Mara Pigeon utilise souvent une expression qui la caractérise bien : « ici et maintenant ». A mille lieues de toute nostalgie ou d'un quelconque désir de laisser une trace, la cinéaste semble de plain-pied dans la vie. La disparition ne l'inquiète pas et, ironie du sort, il se trouve que les rushes du film tourné par Morder ont d'abord disparu une première fois et que le film que nous pouvons désormais voir est le fruit d'un deuxième tournage. On se dit alors que tout ce qui paraît spontané a été tourné deux fois et qu'une fois de plus, le cinéaste joue sur les frontières ténues entre le quotidien le plus trivial (Mara lui lit un conte qui parle d'immortalité) et une sorte de micro-fiction très composée (l'art du montage du cinéaste est toujours assez bluffant et il mêle ici avec brio des images vidéo de 2002 avec des plans issus de son journal en Super 8).

 

Le résultat est un portrait impressionniste en demi-teinte, où le « modèle » de Morder se dévoile autant qu'elle se dérobe.

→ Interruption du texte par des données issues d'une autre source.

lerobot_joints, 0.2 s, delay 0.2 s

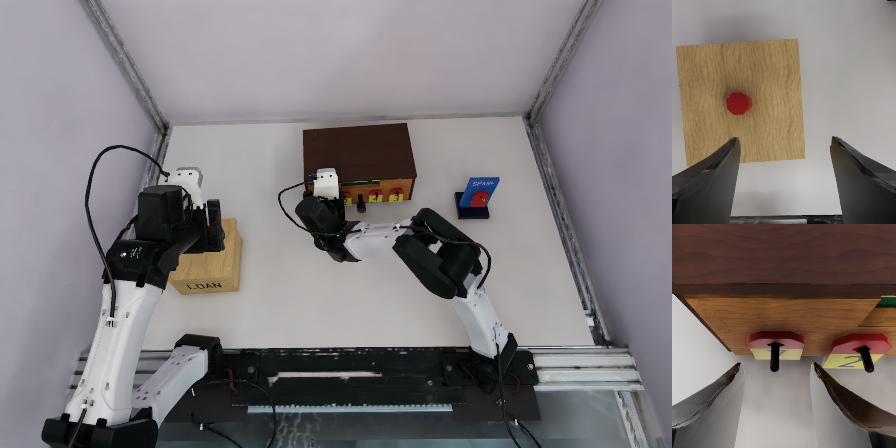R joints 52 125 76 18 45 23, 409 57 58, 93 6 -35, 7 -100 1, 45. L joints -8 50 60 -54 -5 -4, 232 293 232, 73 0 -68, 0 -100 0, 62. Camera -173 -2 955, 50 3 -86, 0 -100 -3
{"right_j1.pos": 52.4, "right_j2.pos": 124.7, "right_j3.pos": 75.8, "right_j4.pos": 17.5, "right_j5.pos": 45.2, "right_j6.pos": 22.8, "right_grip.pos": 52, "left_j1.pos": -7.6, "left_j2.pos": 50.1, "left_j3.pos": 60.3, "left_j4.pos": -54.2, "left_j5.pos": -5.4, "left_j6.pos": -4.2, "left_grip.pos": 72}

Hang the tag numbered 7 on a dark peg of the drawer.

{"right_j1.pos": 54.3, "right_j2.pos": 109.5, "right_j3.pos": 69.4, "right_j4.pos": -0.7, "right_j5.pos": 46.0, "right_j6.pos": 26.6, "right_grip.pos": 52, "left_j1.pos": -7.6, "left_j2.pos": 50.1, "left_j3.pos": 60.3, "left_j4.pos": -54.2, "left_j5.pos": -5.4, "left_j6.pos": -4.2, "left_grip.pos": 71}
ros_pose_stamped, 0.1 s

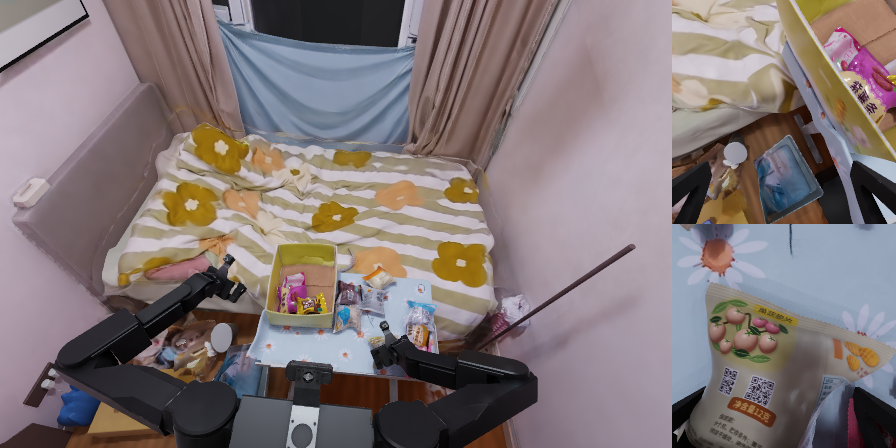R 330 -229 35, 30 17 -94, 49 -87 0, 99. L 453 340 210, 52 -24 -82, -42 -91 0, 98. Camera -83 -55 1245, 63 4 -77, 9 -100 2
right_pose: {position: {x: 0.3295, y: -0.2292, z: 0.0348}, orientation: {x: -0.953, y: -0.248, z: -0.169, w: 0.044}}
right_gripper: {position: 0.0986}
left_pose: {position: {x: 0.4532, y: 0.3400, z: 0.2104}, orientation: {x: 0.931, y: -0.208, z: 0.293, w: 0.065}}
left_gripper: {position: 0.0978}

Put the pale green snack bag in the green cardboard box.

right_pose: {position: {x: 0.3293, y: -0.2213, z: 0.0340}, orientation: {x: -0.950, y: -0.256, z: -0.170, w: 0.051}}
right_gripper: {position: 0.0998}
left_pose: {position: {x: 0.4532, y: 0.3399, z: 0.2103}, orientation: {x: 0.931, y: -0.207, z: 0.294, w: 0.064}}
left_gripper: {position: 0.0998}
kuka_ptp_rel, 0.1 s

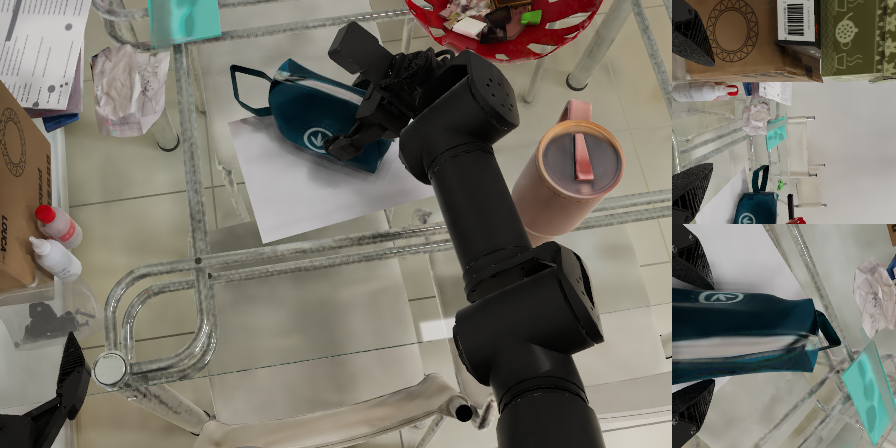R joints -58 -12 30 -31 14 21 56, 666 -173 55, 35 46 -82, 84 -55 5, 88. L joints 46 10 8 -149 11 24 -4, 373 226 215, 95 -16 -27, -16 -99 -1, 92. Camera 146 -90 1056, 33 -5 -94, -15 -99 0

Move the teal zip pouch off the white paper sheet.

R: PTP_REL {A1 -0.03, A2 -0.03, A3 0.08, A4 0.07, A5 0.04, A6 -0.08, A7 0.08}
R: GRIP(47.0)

De Mara Pigeon, le cinéaste renvoie une image complexe et profonde où voisine la mère de famille qui cuisine tout simplement des haricots et la « sorcière », la marginale et l'artiste.

 

Gageons que cette audacieuse réédition en DVD du film de Morder donne envie à des éditeurs de mettre le nez dans le cinéma de Mara Pigeon (qui n'a même pas de fiche IMDB!) et de nous donner l'occasion de le découvrir...

 

Bonus : Le ciel du Havre est un court-métrage de 2002 où Joseph Morder livre un portrait impressionniste de la ville. Les images vidéo peuvent parfois paraître un peu banales voire frustes mais le sens du cadre du cinéaste, son art du montage (signé JP.Tessé : s'agit-il bien du critique des Cahiers du Cinéma?), ses rimes visuelles font que la musicalité de la mise en scène est parfaite. Un beau film pour un cinéaste qui mériterait une audience beaucoup plus large.